Certiorari granted in Costco v. Omega
Normally, when you die, your heirs can receive your books, magazines, iPods, laptops, CDs, DVDs, photographs, sketches, automobiles, home appliances, power tools, Omega watches, shampoo bottles, paper, canvas, and any other articles in which a copyrighted work as been lawfully reproduced. Several courts, however, led by an aberration in the Ninth Circuit precedent and a misinterpretation of Supreme Court dicta have concluded that none of those things can pass to your heirs unless they were “made in the U.S.A.”
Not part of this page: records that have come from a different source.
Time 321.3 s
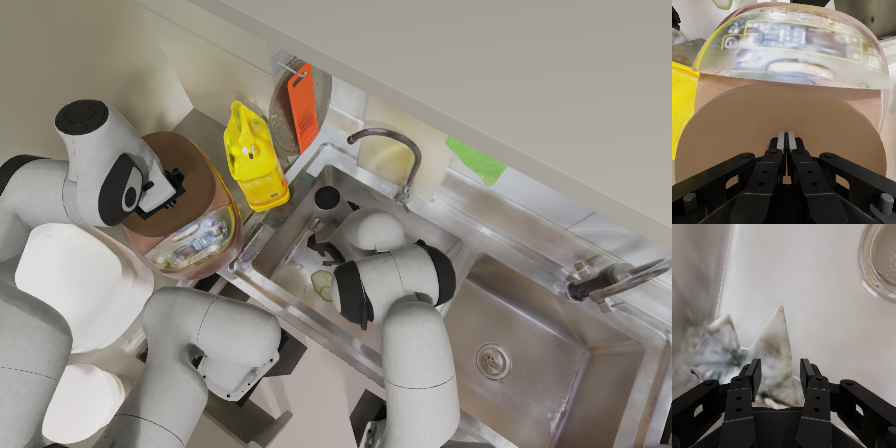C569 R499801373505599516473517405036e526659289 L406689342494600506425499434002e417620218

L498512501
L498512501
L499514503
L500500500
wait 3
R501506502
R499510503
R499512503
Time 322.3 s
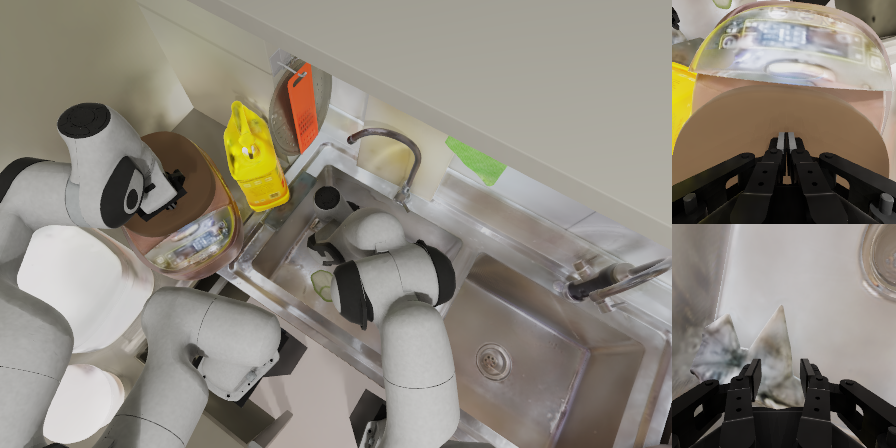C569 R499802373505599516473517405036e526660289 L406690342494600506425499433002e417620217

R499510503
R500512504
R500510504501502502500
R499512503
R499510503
As a result of this misguided “law gone wild,” two courts have held that it is OK for textbook publishers to price-gouge U.S. students by preventing price competition from copies of the same books that they make outside of the U.S., courts have held that software publishers can extend their control over redistribution of legal copies of their computer programs (and, by implication, control whether you can even sell your laptop or let a friend borrow your car or power tool) if the computer program was reproduced onto the disc, laptop, car or power tool while it was physically outside of the United States. And, in California, the Ninth Circuit said it was just fine and dandy for Omega to sue Costco for copyright infringement for selling Omega watches – perfectly legal Omega watches that Omega made and sold – just because they had a little copyrighted logo on them and were made outside of the United States.
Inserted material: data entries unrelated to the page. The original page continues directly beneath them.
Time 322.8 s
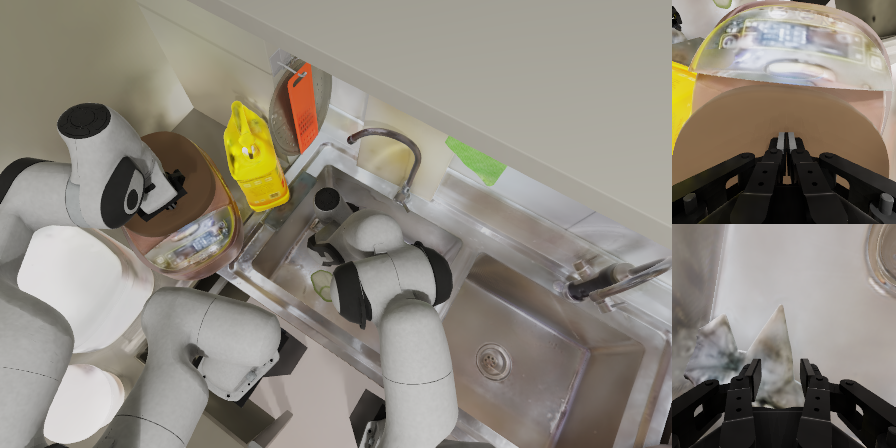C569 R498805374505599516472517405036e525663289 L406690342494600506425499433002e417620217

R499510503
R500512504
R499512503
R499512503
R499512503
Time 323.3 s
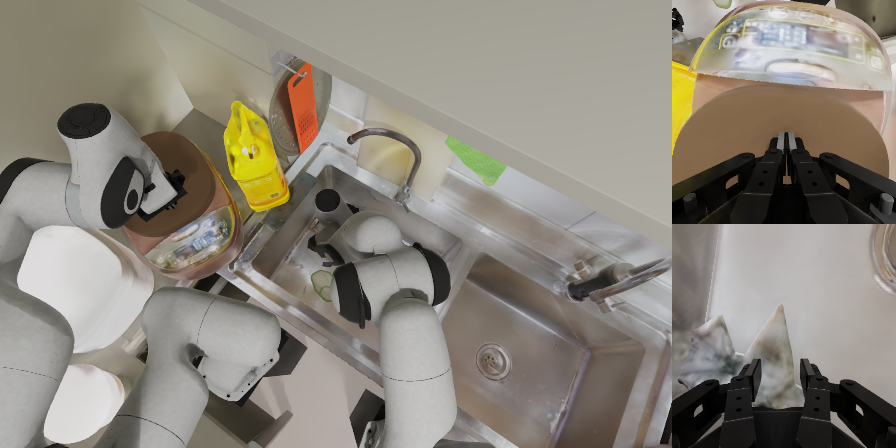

Section 202 of the Copyright Act makes clear that the rights in the “copyright” and the rights in the “copy” of a copyrighted work are two entirely different things. Section 106 makes clear that the right to sell copies is limited (made “subject to”) section 109 of the Copyright Act, and Section 109(a) states that if you own a “lawfully made” copy of a copyrighted work, you can sell it, lend it, give it away or throw it in the trash without the consent of the copyright holder. So, why did the Supreme Court even need to bother? Because this 150-year-old right was being re-interpreted by nefarious copyright owners to circumvent the restrictions copyright law placed on their rights.
The old common law did not care where the copies were made. The old statutory law (since 1909) was not contingent on where the copies were made. But, in 1976, to clarify that the right (called the first sale doctrine) to re-distribute copies that the copyright owner no longer owned did not apply to copies that were stolen or belonged to someone else (the old law simply gave the right to redistribute to anyone in possession), Congress limited the principle to copies “lawfully made under this title,” and “this title” referred to the Copyright Act.
Common sense suggests that “lawfully made under this title” simply means “non-infringing” under U.S. law, but leave it to creative lawyering to argue that since the U.S. Copyright Act does not apply abroad, nothing made abroad can ever be “lawfully made under this title.”
On its face, that position is rather silly, since the Copyright Act itself grants the copyright owner the exclusive right to reproduce the work into copies – or to authorize others to do so – and does not restrict that right to making copies in the U.S. Indeed, I can’t imagine any copyright owner arguing that their copyright does not give it the exclusive right to authorize someone to make a copy outside of the United States, because that would mean that anyone – anyone at all – who is in the United States could authorize anyone – anyone at all – to make copies outside of the United States, without infringing the copyright. That would, in effect, allow any U.S.-based enterprise to set up a global piracy operation, facilitating the reproduction of major motion pictures all over the world before they have opened in U.S. theaters, so long as the copies were being made abroad.
A lot of people have lost their businesses, paid settlements, or gone bankrupt because of copyright owner abuses based on this misguided theory. Having granted certiorari, the Supreme Court has the opportunity to restore U.S. law to its 150-year-old history that says, quite simply, that if the copy is not infringing, the copyright owner’s right to control distribution ends when it no longer owns the copy. They can’t have their cake and eat it too.
Costco Wholesale Corp. v. Omega S.A., No. 08-1423.